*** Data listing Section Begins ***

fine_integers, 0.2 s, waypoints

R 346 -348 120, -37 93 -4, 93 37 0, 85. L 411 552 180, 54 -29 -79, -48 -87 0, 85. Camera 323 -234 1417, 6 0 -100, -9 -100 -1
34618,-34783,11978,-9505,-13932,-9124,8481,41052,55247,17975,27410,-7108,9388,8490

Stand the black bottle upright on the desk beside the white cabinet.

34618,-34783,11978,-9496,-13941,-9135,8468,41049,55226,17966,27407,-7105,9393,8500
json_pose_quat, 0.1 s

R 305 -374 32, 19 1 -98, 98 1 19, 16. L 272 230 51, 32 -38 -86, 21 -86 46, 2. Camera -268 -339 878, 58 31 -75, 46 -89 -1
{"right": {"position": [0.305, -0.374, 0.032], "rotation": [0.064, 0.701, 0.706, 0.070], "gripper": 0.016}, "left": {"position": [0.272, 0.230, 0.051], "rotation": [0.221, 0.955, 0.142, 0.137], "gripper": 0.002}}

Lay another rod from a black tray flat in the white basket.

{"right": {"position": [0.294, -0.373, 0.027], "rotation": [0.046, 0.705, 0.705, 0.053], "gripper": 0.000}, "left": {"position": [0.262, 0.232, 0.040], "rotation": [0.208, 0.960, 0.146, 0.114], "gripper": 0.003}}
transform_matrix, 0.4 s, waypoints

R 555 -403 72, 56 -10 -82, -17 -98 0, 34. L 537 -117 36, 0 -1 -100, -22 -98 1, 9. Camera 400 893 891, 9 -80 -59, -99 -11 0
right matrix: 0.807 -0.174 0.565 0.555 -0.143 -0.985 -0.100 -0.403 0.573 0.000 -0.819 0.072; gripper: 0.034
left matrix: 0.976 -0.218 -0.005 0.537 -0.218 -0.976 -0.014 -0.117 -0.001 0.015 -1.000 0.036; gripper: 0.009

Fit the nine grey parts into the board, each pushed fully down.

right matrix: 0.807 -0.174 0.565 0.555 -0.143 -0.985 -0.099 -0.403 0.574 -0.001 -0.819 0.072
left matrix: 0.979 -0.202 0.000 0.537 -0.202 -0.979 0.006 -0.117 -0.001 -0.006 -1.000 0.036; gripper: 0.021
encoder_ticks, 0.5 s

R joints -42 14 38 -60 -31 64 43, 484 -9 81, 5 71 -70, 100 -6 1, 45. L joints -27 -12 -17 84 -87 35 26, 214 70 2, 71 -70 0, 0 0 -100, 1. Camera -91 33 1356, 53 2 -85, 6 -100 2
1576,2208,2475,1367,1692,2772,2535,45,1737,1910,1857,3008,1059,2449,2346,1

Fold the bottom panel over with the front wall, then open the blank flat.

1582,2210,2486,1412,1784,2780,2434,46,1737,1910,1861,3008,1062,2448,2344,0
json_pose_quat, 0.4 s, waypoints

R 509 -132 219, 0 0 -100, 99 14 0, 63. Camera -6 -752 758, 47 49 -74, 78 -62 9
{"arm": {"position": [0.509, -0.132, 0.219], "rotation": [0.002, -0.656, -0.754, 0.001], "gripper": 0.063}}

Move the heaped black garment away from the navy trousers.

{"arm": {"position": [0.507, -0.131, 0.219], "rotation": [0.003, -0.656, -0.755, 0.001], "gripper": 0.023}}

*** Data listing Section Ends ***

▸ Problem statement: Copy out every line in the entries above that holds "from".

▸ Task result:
Lay another rod from a black tray flat in the white basket.
Move the heaped black garment away from the navy trousers.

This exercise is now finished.